Alberto Barradas e a reinauguração da Praça de Touros de Santa Eulália: “Sinto uma emoção de profunda alegria”

Alberto Barradas e a reinauguração da Praça de Touros de Santa Eulália: “Sinto uma emoção de profunda alegria”, disse ao Infocul.pt

Reportagem da corrida: AQUI.
Entrevista e Fotografia: João Pedro Canhoto
Texto: Rui Lavrador

A Praça de Touros de Santa Eulália reabriu, ontem – 21 de Maio, as suas portas, após 7 anos sem receber espectáculos.

Luís Rouxinol, Ana Batista, Tiago Pamplona, Marcos Bastinhas, Francisco Palha e João Salgueiro da Costa enfrentaram touros das ganadarias António Semedo e Sesmarias Velhas do Guadiana. Actuaram ainda os forcados amadores de Portalegre, Académicos de Elvas e Coimbra.

O Infocul entrevistou Alberto Barradas, irmão de José Tello Barradas a quem desde ontem passará a ter uma Corrida Memorial anual nesta praça.

Alberto começou por nos revelar que “sinto uma emoção de profunda alegria, esta remodelação da praça andava na minha cabeça há cerca de 15 anos. Há 7 anos que não se realizavam aqui espectáculos porque a praça estava interdita pela IGAC, daí para cá, junto de mais alguns amigos que acreditaram que era possível, levámos isto por diante. A praça ainda não está terminada, mas não deixo de considerar que hoje é um dia histórico, para mim, para a minha família e para a Praça de Touros de Santa Eulália. Conseguimos aquilo que muitos diziam que era impossível, que a praça ia cair, mas felizmente não caiu e conseguimos apresentar por exemplo os currais que podem ser apresentados em qualquer parte de Portugal e vamos continuar a tentar melhorar a praça, iremos continuar com o Memorial José Tello Barradas e certamente nessa altura já haverá mais algum melhoramento. Mas isso falamos mais adiante, hoje estou profundamente feliz“.

Sobre a importância de reinaugurar a praça com um cartel rematadíssimo, como o de ontem, lembrou a história: “Por Santa Eulália passaram sempre as maiores figuras do toureio português. E quando eu me meti nisto há cerca de 15 anos, com o meu querido amigo Joaquim Bastinhas, apostámos sempre em fazer bem. Porque ou fazíamos bem ou não fazíamos. Felizmente conhecemos muita gente no meio e tem sido relativamente fácil, diria eu, montar cartéis de grande categoria, dignos de uma praça de 1ª. Este cartel em vez de ter estado aqui, podia perfeitamente estar em Lisboa, não há nada a opor. E o próximo cartel que houver, terá certamente a dimensão e categoria deste“.

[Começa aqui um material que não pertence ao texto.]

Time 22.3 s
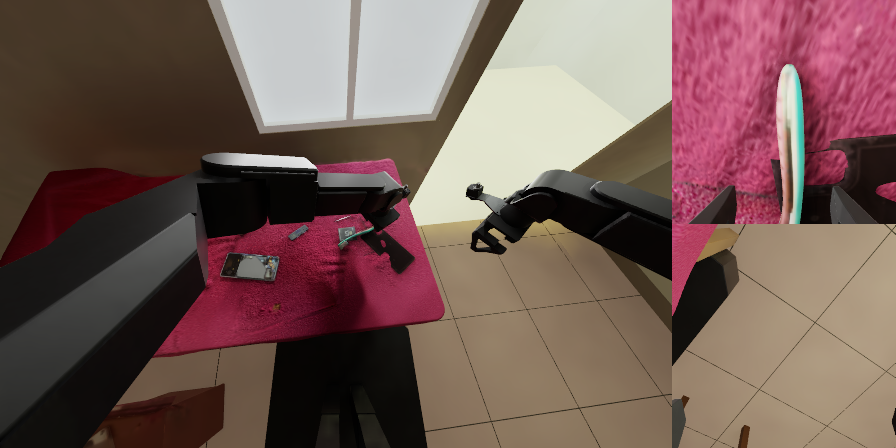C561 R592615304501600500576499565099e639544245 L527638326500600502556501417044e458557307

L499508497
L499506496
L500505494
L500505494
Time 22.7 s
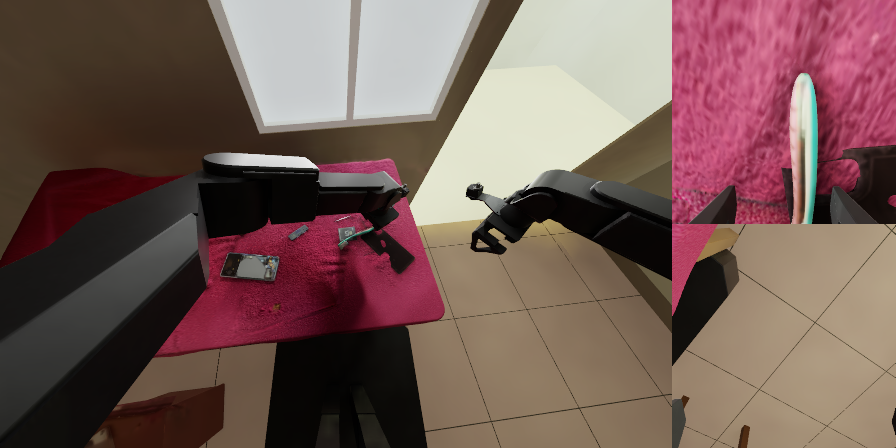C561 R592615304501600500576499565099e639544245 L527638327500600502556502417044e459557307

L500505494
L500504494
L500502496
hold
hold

A homenagem ao meu irmão José Tello Barradas, que no meu ponto de vista e sem falsa modéstia, foi dos maiores intelectuais da festa em Portugal, foi no dia 11 de Junho de 2009. E nesse dia esgotámos a praça. Depois, começámos a pensar em remodelar a praça e fizemos até 2015 algumas corridas. Depois, sempre com a ideia de que quando a praça fosse reinaugurada montar aqui um memorial que seria anual. Por consequência, este é o concretizar de um desejo antigo que tínhamos, que é termos anualmente um memorial em Santa Eulália com o nome do meu irmão, que não é propriamente uma homenagem, mas sim uma recordação de uma figura ímpar na festa“, explicou-nos sobre o Memorial, que é distinto de homenagem como foi abordado incorrectamente em alguns meios.

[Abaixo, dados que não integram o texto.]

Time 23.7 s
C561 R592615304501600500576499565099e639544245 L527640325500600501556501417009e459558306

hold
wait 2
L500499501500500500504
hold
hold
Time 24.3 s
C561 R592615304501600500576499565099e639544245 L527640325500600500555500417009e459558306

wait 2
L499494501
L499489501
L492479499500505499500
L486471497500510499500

Sobre José Tello Barradas disse: “O meu irmão faleceu, infelizmente, há 21 anos, mas até aproximadamente 2 anos antes de morrer viveu para a festa e nunca da festa. Foi apoderado das maiores figuras do toureio português, foi cronista, foi escritor, tendo escrito duas biografias dos maestros João Núncio e João Moura, para além de inúmeros artigos que publicou em vários jornais regionais. Nos últimos dois anos da sua vida, infelizmente perdeu a visão e mesmo assim pedia-me que o acompanhasse às corridas, porque não via, mas sentia o ambiente. Era de uma sensibilidade e cultura taurina fora do comum, que infelizmente não temos muita em Portugal. Toda as pessoas da minha idade sabem quem foi“.

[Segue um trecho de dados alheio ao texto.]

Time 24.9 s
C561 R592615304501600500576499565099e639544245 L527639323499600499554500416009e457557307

Acho que foi uma tarde muito bonita, considero que todos os cavaleiros estiveram por cima dos touros. Os touros não atingiram a expectativa que eu tinha, os toureiros tiraram tudo o que os touros tinham para tirar. A Praça leva cerca de 1400 pessoas e estiveram aqui cerca de 1100. Numa praça antiga, preencher quase a lotação é motivo de orgulho e de força para continuarmos“, rematou.